E.g., the description
.PP
(Nov) * * (myserver) * log:
.br
Support: 1249
.PP
represents four frequent itemsets with the support 1249:
.PP
Nov * * myserver * log:
.br
Nov * * * * log:
.br
* * * myserver * log:
.br
* * * * * log:
.PP
If the
.B -c
option is given, LogHound will output closed frequent itemsets only (closed
itemset is an itemset that has no superset with the same support).
.PP
LogHound writes its output to standard output, and logs its messages to
standard error.
.SH OPTIONS
.TP
.B "-b <byte offset>"
when processing the input file(s), ignore the first <byte offset> bytes of
every line. This option can be used to filter out the possibly irrelevant
information in the beginning of every line (e.g., timestamp and hostname).
The default value for the option is zero, i.e., no bytes are ignored.
.TP
.B "-c"
output closed frequent itemsets only.
.TP
.B "-d <regexp>"
the regular expression describing the item delimiter in input file(s).
The default value for the option is '[ \\t]+', i.e., items are separated
from each other by one or more space or tabulation characters.
.TP
.B "-f <regexp>"
when processing the input file(s), ignore all lines that do not match the
regular expression. The regular expression can contain ()-subexpressions,
and when
.B -t
<template> option has also been given, the values of those subexpressions
can be retrieved in <template> through $-variables. When
.B -f
and
.B -b
options are used together, the
.B -b
option is applied first.
.TP
.B "-g"
assume that each line in input file(s) represents a set of events, and mine
frequent event type patterns from the file(s).

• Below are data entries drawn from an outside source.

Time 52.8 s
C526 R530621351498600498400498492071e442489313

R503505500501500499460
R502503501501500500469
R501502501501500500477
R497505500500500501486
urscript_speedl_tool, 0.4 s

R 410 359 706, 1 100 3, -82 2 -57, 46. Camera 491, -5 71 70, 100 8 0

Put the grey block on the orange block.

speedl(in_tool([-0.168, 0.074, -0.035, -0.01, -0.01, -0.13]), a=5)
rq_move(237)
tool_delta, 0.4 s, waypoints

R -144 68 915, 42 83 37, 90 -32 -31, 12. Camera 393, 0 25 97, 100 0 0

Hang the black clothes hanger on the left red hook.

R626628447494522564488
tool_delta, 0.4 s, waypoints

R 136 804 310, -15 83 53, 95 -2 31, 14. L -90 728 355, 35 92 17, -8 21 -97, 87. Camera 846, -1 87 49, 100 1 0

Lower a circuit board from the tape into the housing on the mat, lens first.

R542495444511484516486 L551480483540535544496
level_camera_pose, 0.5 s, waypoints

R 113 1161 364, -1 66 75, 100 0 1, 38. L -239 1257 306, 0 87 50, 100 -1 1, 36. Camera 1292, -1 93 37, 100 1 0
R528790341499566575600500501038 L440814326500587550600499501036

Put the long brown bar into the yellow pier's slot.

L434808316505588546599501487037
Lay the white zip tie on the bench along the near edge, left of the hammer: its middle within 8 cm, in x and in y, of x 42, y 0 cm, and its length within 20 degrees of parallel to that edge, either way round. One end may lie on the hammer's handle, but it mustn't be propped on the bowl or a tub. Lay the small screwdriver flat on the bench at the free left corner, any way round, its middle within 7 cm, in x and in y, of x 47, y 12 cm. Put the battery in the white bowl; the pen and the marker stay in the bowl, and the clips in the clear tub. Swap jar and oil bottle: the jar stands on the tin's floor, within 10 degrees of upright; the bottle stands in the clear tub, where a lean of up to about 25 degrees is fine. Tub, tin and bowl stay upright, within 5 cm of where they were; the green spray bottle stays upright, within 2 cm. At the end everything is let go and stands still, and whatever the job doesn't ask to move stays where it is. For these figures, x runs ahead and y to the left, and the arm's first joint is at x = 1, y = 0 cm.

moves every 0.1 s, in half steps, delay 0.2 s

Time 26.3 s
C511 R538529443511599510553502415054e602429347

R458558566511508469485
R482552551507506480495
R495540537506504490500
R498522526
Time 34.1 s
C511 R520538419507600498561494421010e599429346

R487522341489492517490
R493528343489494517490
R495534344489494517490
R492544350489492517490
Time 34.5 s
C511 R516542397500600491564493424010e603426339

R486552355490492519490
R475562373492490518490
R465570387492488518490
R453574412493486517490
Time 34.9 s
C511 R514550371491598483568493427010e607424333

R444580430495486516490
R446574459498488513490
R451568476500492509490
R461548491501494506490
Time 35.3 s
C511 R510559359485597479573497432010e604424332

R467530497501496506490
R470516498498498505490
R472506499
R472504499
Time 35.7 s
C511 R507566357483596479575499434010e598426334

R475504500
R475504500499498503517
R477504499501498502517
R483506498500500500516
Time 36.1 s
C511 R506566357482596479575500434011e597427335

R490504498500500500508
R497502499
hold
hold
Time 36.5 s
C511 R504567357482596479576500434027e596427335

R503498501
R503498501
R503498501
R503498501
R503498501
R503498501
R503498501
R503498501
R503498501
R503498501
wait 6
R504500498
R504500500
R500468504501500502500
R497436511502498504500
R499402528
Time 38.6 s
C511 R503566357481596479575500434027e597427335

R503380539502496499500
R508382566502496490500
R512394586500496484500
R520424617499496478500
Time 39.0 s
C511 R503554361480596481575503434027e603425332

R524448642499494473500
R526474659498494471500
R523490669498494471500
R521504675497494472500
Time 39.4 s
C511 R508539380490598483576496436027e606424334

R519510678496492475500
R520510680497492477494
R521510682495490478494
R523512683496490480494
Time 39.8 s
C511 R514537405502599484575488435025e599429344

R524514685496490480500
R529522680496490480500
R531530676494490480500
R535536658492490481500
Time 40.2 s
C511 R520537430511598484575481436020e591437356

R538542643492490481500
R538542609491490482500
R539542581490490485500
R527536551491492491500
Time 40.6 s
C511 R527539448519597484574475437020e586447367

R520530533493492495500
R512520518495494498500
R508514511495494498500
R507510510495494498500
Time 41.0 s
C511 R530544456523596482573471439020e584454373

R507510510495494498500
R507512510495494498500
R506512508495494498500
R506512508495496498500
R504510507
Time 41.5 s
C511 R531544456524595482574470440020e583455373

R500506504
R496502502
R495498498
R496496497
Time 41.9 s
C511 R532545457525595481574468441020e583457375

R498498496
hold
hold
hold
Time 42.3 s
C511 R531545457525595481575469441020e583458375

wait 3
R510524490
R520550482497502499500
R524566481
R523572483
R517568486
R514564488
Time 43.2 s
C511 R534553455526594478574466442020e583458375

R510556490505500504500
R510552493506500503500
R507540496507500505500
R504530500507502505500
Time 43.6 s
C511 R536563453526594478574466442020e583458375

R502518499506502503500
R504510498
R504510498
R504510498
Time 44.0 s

If this option is omitted, it is assumed that input file(s) are raw event
log(s), and frequent line patterns will be mined from the file(s).
.TP
.B "-i <seed>"
the value that is used to initialize the
.BR rand (3)
based random number generator which is used to generate seed values for
hashing functions inside LogHound. The default value for the option is 1.
.TP
.B "-l <max itemset size>"
don't mine itemsets containing more than <max itemset size> items.
.TP
.B "-n <cache trie support>"
create a cache trie that is guaranteed to contain transaction itemsets
present at least <cache trie support> times in the data set. The default
value for the option is zero, i.e., load the entire input data set into main
memory.
.TP
.B "-o <out-of-cache file>"
The location of the out-of-cache file. When this option is omitted, the
entire input data set is loaded into main memory.
.TP
.B "-t <template>"
template that is used to convert input lines, after they have matched the
regular expression given with the
.B -f
option. Template is the string that will replace the original input line,
after the $-variables in the template have been replaced with the values
of ()-subexpressions from the regular expression. For example, if the regular
expression given with the
.B -f
option is 'sshd\\[[0-9]+\\]: (.+)', and the template is "$1", then the line
.br
.I sshd[1344]: connect from 192.168.1.1
.br
will be converted to
.br
.I connect from 192.168.1.1
.br
before the line will be processed by the mining algorithm that is built
into LogHound. This option is meaningless without the
.B -f
option.
.TP
.B "-v <item vector size>"
the size of the item summary vector. The default value for the option is
zero, i.e., no summary vector will be generated.
.TP
.B "-w <item table size>"
the number of slots in the item hash table. The default value for the
option is 100,000.
.TP
.B "-z <transaction vector size>"
the size of the transaction summary vector. If this option is omitted
or zero is specified for its value, the summary vector of size
(the number of frequent items * 100) is used. This option is meaningless
without the
.B -n
or the
.B -o
option, or when zero is specified for the value of the
.B -n
option.
.TP
.B "-s <support>"
the support threshold value. The value can be either an integer, or a real
number with a trailing %-sign.
.SH AUTHOR
Risto Vaarandi <risto.vaarandi@eyp.ee>
.SH ACKNOWLEDGMENTS
This software uses the fast and efficient Shift-Add-Xor hashing algorithm
by M. V. Ramakrishna and Justin Zobel.